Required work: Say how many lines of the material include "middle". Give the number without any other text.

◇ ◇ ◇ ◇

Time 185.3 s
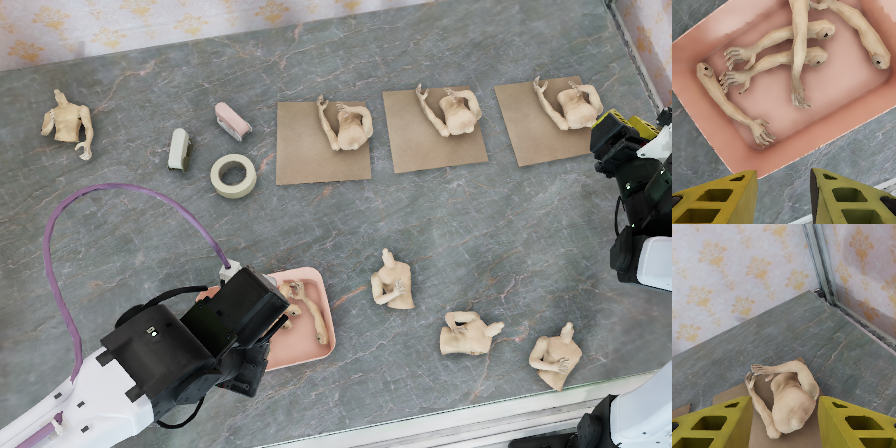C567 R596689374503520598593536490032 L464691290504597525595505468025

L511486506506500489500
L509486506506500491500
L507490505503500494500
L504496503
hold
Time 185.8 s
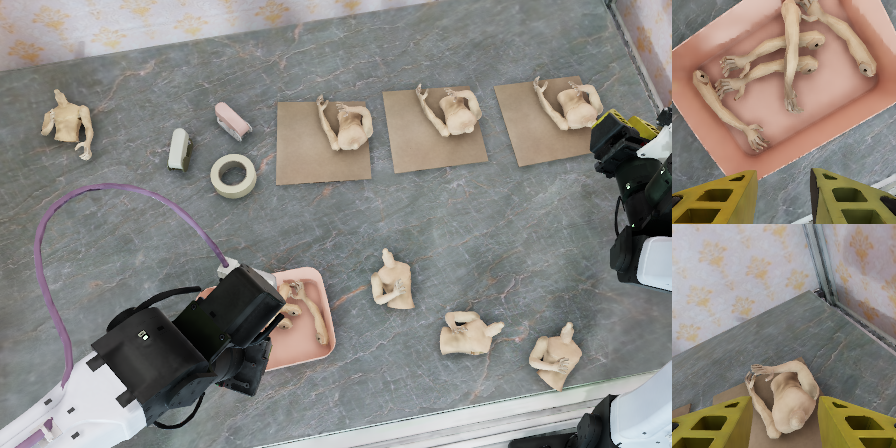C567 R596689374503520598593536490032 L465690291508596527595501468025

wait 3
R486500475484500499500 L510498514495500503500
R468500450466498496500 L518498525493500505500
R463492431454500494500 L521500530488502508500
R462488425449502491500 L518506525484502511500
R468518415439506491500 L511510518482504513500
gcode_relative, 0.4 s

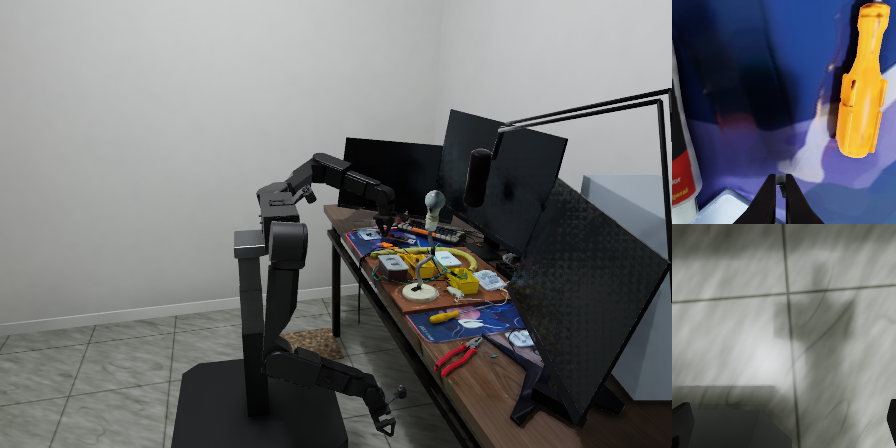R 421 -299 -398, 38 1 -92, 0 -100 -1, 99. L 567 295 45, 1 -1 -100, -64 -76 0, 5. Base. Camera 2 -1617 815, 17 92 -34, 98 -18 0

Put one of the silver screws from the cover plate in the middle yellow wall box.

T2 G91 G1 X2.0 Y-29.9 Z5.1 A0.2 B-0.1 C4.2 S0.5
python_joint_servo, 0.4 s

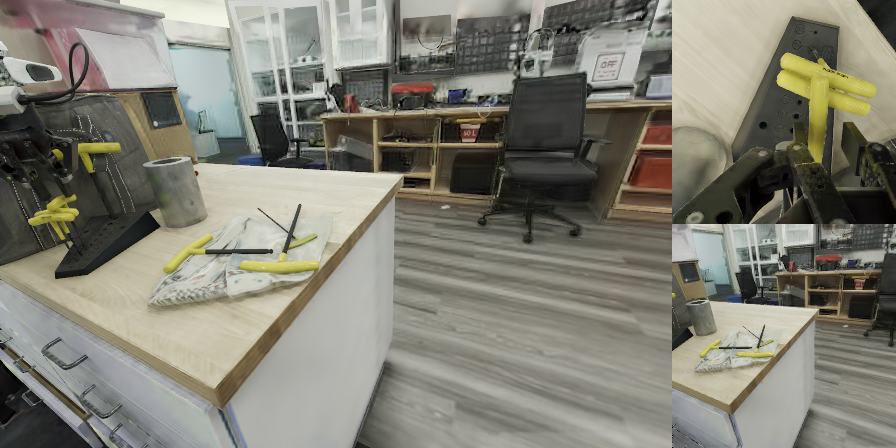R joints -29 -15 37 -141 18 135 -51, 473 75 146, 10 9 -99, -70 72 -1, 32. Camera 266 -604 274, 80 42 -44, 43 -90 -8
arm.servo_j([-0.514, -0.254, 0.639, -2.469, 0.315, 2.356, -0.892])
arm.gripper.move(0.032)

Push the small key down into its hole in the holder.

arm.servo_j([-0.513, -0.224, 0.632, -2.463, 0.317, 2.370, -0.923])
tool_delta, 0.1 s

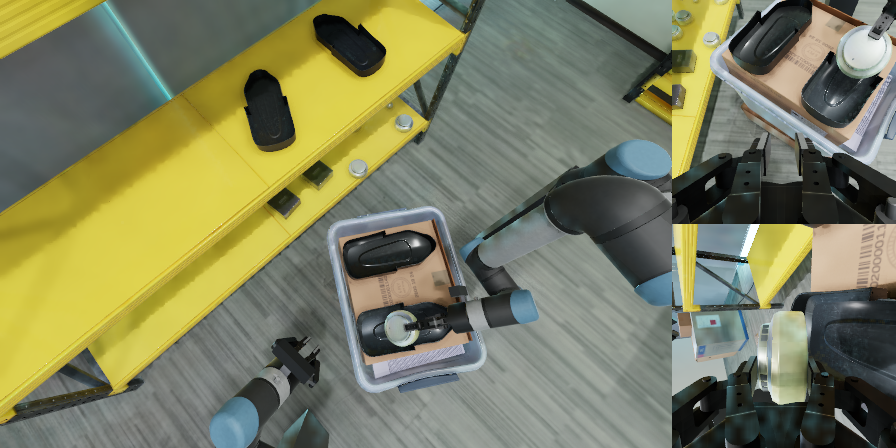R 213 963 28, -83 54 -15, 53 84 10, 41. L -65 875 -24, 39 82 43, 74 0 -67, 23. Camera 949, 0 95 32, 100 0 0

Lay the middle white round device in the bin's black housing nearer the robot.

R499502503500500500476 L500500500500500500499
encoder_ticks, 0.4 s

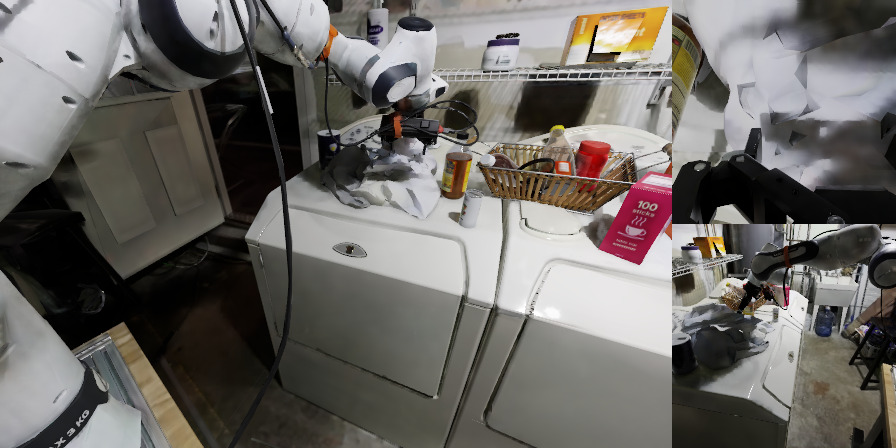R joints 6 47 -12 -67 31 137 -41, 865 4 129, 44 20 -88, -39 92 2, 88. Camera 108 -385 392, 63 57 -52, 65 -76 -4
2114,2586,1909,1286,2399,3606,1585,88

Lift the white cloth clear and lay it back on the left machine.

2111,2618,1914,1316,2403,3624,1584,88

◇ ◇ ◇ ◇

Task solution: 2